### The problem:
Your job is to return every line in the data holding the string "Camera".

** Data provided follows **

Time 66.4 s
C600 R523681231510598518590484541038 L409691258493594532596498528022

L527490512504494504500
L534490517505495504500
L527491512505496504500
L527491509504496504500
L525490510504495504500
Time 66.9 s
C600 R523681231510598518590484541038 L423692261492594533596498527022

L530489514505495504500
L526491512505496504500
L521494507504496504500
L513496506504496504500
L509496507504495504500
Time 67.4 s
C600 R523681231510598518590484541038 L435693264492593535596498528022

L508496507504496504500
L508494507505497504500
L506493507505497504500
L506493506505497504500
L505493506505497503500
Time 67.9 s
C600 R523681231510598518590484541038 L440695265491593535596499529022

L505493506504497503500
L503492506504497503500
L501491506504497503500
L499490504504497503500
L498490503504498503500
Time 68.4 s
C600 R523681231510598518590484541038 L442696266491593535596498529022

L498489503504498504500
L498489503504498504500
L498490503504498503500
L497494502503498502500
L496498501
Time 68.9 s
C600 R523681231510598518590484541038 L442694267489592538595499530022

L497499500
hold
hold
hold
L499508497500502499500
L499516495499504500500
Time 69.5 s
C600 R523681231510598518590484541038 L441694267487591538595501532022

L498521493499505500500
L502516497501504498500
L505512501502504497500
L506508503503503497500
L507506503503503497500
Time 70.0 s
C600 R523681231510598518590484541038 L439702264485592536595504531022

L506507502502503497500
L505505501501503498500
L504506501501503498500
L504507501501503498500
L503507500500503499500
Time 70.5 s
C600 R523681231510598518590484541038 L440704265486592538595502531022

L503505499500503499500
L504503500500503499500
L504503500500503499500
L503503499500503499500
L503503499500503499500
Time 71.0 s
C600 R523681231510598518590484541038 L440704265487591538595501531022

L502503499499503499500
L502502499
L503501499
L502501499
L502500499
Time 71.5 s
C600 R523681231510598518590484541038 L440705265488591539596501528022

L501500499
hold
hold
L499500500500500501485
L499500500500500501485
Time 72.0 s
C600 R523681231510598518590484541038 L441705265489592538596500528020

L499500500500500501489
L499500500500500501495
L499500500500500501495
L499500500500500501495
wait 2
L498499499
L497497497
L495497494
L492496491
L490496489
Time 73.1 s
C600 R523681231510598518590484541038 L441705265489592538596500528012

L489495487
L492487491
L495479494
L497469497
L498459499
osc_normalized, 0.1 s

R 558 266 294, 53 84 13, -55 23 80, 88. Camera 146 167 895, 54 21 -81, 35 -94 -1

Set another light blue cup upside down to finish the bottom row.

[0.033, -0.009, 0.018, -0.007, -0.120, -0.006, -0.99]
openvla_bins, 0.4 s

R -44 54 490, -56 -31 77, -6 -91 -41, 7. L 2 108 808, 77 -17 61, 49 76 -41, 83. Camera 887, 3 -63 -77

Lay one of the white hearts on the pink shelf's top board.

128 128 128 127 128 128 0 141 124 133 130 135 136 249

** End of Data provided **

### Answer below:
R 558 266 294, 53 84 13, -55 23 80, 88. Camera 146 167 895, 54 21 -81, 35 -94 -1
R -44 54 490, -56 -31 77, -6 -91 -41, 7. L 2 108 808, 77 -17 61, 49 76 -41, 83. Camera 887, 3 -63 -77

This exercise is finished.